因为他尴尬发现,除了万历太子那刀子般的目光,连三位阁臣同僚都是一脸厌恶排斥的表情。
“老夫知道你们立功心切。”
高拱也只是愣了愣,臭脾气就又上来了。
他好歹没直接怼万历太子,而是转身,指着陈以勤和殷士儋的鼻子,一副老子教训儿子的口吻。
“你们虽然也是大乘境,但毕竟不是战将。凭一勇之力,能填补我军与敌军的数量差距吗?”
“三十万对四十万,优势不在我方……”
“两军相斗,勇者胜。
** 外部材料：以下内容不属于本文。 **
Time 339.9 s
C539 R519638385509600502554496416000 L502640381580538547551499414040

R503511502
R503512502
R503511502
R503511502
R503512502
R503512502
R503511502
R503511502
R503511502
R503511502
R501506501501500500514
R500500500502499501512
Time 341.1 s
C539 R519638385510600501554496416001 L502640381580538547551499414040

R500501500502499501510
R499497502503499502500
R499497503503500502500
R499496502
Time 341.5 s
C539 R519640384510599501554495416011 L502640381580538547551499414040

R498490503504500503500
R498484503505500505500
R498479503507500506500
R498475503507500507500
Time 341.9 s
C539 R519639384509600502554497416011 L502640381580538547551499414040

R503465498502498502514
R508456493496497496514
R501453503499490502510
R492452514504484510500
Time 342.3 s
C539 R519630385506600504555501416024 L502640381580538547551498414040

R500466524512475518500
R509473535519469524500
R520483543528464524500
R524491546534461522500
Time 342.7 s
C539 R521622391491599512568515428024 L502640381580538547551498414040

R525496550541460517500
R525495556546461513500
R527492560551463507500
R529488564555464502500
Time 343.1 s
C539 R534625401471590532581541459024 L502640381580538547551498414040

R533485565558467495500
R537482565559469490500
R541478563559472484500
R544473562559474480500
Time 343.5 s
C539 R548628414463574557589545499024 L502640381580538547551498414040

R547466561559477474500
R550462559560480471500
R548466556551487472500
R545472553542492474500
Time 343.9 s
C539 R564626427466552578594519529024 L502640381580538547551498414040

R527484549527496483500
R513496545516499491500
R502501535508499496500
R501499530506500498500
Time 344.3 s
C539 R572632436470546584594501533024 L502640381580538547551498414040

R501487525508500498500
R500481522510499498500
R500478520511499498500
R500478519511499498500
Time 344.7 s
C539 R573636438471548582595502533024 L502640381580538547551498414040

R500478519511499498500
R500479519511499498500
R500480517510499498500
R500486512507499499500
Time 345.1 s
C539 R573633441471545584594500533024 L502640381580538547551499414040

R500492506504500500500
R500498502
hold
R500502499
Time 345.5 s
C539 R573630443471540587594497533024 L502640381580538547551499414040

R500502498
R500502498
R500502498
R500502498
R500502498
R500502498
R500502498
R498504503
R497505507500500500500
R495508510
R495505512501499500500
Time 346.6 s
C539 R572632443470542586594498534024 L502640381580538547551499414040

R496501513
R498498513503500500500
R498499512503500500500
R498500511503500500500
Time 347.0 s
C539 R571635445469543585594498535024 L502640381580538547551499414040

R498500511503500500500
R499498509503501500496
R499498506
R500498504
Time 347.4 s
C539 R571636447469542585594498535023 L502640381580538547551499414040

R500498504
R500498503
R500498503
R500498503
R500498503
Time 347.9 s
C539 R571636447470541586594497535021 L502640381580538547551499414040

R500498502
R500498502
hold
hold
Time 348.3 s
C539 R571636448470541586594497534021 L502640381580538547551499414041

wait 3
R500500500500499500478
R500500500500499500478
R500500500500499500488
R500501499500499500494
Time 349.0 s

”
张居正突然开口。
“西线大败,相信城外的敌军很快就会收到消息。”
“若等晋军士气衰败,我们再冲杀出去,必有一场大胜。”
“最麻烦还是敌人的庞大数量,以及那个晋国大臣,他有大乘境实力。”
“苦一苦将士们,让他们先以寡敌众。”
“我们四个大乘境围杀对面一人,绝无问题。”
“至于太子殿下,可以亲自追杀晋帝……范离,他修为只是合道境而已,绝不可能是太子敌手。”
略作停顿,张居正也有些意气风发。
他长叹一声,用鼓舞和肯定语气道:“诚如所言,此战,足以让太子殿下建立不世之功!”
……
…………
当夜。
月淡星稀,濠州城内外伸手不见五指。
一个善于隐匿藏形的大乘境高手,在此时悄悄从城里溜到城外,并不是一件多困难的事情。
哪怕,他白天的身份还是大明锦衣卫小旗。
这人换上一身夜行衣,完美融入黑衣之中。
不多时,便顺利回到晋军大营。
“陛下,伪造的情报已经送到。”
荆无敌一边说着,一边用特制药粉涂抹在脸上。
原本锦衣卫小旗的那张脸,立刻冰水般融化开,露出荆无敌真正的容貌。
“爱卿辛苦了。”范离点点头。
哪里有什么捷报?
一切,不过是范离的安排。
大晋监察院的谍探,早已经潜入大明境内,截断了一切往来濠州城的情报。
攻城这些天里,被截杀到底锦衣卫探子足有三十多人!
当然,监察院的人马也有折损。
但这一切都是值得的。
范离彻底摸清了敌人情报往来的规律、套路,成功伪造并设下此计。
“明天一早,全军缓缓后撤。”
“是!”
翌日清晨,天蒙蒙亮时,濠州城上的守军仿佛听见城外有熙熙攘攘的喧闹声。
起先,他们以为敌人又要攻城。
只是清晨大雾弥漫,修为低的将士看不清城外情形。
没过一会,将士们又觉得城外变安静了。
偶尔有些声响,也像是从更远处传来的。
此时他们还没想到,连续攻城多日,敌人竟会主动撤离!
终于,又过了小半个时辰,晨雾散去。
他们终于看清,城外空旷的原野上,原本密集如城寨的敌营消失不见,只剩下一片空地和少量遗落丢弃的辎重!
“敌……敌军撤离!”
情报官匆匆忙忙跑去向万历太子汇报。
“追!”
万历太子想也不想,立刻拍板决定。
“不行!”高拱急忙拦住道:“穷寇莫追,小心有诈!”
万历刚要破口大骂,却听张居正也道:“高阁老说的对,纵然范离收到西线战败消息,也可能是伪退诱敌。古来善兵者,纵然大败,撤军也要留下后手,绝对不会溃退。”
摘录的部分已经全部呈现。